A German indie author I am acquainted with describes glowing stones in her main series that store a spell. They are often worn on a necklace or bracelet. And she sells handmade jewelry at fairs that absolutely fits those stones, and she actually calls it by the name of those stones. I always thought that was genius – and it absolutely fits your theme park imagry.
I’m going to sit quietly in my armchair and think of ways to include that kind of thing in my upcoming stories. Little trinkets one can actually license and sell as fan articles. Awesome.
I could license casino-related merchandise for one of my characters…
OK, I just saw this on Twitter. Elon Musk tweeted it. https://youtu.be/oNZove4OTtI
The Harry Potter theme park is the best example to keep in mind.
I tell myself many times in the process, whenever I catch myself holding back:
People are not going to cosplay my characters if I don’t make them vivid and clear enough.
Look at Hannibal (TV series). I have the DVDs, and in the special features they meet with the fans who cosplay Hannibal. I thought, Really? Yikes! when I saw that, but that is important to keep in mind.
Here’s an example:
https://www.pinterest.com/FrederickVerger/hannibal-cosplay/
I started looking at cosplay sites to see what people are doing with my favorite stories.
People will cosplay anything important to them.
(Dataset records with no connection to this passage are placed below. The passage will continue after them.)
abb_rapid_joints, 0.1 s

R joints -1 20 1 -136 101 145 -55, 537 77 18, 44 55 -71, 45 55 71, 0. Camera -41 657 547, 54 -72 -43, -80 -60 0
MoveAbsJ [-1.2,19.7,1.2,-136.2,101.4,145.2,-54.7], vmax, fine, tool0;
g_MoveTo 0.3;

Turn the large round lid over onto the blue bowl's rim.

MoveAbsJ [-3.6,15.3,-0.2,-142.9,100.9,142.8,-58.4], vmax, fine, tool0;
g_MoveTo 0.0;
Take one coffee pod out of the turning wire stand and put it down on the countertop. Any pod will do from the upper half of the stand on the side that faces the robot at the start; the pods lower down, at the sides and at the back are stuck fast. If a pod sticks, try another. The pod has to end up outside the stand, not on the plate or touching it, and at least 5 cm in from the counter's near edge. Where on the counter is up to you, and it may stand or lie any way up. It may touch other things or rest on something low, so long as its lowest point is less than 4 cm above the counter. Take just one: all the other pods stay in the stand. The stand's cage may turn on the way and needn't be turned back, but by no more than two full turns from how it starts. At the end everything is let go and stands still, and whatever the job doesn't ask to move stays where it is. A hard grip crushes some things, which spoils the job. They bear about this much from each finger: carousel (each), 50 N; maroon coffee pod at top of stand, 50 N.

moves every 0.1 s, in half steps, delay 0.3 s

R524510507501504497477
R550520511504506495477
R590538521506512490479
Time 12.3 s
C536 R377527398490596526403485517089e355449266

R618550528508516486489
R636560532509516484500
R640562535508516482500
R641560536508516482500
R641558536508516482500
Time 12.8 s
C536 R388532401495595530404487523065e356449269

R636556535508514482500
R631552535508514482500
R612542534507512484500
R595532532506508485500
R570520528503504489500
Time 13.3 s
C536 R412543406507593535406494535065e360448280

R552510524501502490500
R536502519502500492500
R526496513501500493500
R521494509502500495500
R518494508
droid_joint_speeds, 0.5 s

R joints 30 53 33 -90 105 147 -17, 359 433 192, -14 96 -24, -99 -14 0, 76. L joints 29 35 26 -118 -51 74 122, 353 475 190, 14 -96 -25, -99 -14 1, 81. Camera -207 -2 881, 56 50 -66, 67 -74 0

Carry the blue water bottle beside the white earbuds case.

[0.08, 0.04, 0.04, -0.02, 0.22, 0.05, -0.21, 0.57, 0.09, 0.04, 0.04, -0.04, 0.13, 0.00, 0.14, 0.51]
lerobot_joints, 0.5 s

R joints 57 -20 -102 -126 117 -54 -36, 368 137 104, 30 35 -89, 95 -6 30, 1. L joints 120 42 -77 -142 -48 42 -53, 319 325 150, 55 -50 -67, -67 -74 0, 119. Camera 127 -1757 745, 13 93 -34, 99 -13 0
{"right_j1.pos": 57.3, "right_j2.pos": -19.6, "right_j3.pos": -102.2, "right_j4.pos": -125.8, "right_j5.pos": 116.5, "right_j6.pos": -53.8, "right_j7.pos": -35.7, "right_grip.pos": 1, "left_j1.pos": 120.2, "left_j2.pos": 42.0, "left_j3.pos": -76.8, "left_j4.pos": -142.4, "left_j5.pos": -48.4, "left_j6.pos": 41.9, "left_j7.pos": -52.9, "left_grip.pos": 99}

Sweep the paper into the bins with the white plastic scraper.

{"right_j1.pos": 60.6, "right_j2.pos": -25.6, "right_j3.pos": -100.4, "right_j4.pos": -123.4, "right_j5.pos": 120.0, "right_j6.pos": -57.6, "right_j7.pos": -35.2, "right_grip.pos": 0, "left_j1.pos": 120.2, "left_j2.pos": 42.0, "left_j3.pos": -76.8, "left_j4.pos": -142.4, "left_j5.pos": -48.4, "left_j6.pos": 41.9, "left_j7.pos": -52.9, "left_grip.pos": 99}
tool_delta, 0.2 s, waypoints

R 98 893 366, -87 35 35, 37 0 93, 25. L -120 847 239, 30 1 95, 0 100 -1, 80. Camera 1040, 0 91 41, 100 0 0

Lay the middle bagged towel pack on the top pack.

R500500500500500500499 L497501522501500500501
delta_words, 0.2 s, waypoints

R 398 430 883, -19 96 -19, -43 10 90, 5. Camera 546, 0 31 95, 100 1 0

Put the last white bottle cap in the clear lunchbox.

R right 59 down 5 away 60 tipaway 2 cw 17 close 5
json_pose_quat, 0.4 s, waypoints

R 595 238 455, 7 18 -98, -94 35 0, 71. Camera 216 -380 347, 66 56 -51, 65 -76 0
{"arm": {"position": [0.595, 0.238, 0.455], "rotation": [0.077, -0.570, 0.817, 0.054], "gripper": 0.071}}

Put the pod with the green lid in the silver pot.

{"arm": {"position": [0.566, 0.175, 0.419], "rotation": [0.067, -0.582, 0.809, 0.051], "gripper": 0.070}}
I realized that those could be my characters that someone puts that much effort into recreating as costume, so I get back to work. HA!
Thanks for the reminder.
Oh. Oh, my. I have been to the Wizarding World of Harry Potter. I’m thinking about a few current projects I’m working on, and I’m picturing the theme parks. I’ve already made some jewelry related to one project (I like to keep my hands busy while I think, so I make stuff), but the potential toy licencing alone is crazy.
Mind. Blown.
Hi Kris
Another great post. Which led me to book my ticket for the London Licensing Expo in October! 🙂
Thanks again for sharing!
Chris
As you said, overwhelming! I love it, the possibilities are nearly endless! Thank you Kathryn and thank you Walt!